Roma – Fiera Didacta, una tra le piu’ importanti fiere al mondo su istruzione e formazione, sbarca per la prima volta in Italia. Ad ospitarla, dal 27 al 29 settembre prossimi, i locali della Fortezza da Basso di Firenze che metteranno a disposizione spazi per oltre 15mila mq per piu’ di 60 eventi tra workshop e seminari, 5 sale tecniche, una main hall, 150 espositori italiani e 20 espositori istituzionali e associativi. Previsti inoltre 3mila docenti, 5mila visitatori e 500 operatori business del settore.

L’edizione italiana di Fiera Didacta presenta quindi un nuovo format che si sviluppa su due livelli: l’area espositori, animata da aziende che lavorano nel settore della scuola, dell’editoria e della formazione, e l’area eventi. Durante la manifestazione verranno anche approfondite con vari panel, le tematiche dell’alternanza scuola lavoro, parte integrante della riforma della scuola in Italia e ispirata al sistema tedesco.

Fiera Didacta Italia si inserisce nel circuito di Didacta international che da oltre 50 anni viene celebrata in Germania ed e’ inserita dal Miur tra gli eventi previsti dal Piano nazionale per la formazione dei docenti. E’ patrocinata dallo stesso ministero dell’Istruzione, dal dipartimento delle Politica europee della Presidenza del Consiglio dei Ministri, dall’Ambasciata della Repubblica federale tedesca in Italia. Partner scientifico della Fiera e organizzatore degli appuntamenti e del programma e’ Indire.

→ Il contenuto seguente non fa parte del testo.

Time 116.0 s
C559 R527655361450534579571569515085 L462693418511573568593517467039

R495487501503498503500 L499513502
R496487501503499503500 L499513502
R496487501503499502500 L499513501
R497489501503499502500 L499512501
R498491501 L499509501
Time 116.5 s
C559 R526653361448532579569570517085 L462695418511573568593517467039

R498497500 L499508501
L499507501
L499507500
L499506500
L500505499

Fiera Didacta Italia, “E’ un evento importante che vuole costruire nuove competenze”, e’ quanto dichiarato dal ministro dell’Istruzione, Valeria Fedeli nel corso della presentazione della fiera, al Miur. “Per questo obiettivo lavoreremo tutti con determinazione e passione. Con il sistema duale tedesco- ha aggiunto- cio’ che ci unisce e’ la voglia di realizzare innovazione e cambiamento. Che Didacta International abbia accettato di portare l’esperienza dalla Germania all’Italia vuol dire che possiamo dare insieme il messaggio all’Europa che condividere e costruire e’ esattamente l’Europa che vogliamo”.